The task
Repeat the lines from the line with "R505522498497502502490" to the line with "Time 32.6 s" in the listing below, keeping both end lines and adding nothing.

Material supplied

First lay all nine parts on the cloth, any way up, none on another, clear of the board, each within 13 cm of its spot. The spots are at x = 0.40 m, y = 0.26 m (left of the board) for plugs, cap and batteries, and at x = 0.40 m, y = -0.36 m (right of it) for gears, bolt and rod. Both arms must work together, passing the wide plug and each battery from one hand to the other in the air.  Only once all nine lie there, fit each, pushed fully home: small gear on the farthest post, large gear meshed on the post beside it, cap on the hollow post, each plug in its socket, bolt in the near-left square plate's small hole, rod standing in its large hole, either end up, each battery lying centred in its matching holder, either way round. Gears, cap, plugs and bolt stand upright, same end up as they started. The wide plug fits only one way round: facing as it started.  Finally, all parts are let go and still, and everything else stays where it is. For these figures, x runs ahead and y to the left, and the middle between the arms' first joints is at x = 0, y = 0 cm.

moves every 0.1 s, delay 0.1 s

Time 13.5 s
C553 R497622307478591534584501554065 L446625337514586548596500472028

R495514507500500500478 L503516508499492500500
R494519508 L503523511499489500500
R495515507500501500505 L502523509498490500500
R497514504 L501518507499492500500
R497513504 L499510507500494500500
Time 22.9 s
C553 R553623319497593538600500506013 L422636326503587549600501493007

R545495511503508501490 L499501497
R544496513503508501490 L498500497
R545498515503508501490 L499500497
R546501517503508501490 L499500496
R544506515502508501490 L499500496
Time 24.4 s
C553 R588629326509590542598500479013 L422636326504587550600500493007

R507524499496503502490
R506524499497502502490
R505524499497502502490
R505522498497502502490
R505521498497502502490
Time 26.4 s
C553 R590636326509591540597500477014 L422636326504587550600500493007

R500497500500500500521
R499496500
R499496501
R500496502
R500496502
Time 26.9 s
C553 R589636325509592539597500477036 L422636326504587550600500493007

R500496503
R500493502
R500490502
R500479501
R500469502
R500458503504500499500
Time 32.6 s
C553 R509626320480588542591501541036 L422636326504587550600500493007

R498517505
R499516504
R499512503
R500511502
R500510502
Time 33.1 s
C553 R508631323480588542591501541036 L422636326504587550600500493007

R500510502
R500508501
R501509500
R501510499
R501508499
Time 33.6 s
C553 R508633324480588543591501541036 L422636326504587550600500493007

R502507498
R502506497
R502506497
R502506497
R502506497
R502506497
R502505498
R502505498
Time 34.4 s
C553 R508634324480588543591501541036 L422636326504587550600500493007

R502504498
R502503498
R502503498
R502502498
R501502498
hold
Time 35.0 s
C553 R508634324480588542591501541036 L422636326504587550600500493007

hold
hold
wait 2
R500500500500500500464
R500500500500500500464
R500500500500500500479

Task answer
R505522498497502502490
R505521498497502502490
Time 26.4 s
C553 R590636326509591540597500477014 L422636326504587550600500493007

R500497500500500500521
R499496500
R499496501
R500496502
R500496502
Time 26.9 s
C553 R589636325509592539597500477036 L422636326504587550600500493007

R500496503
R500493502
R500490502
R500479501
R500469502
R500458503504500499500
Time 32.6 s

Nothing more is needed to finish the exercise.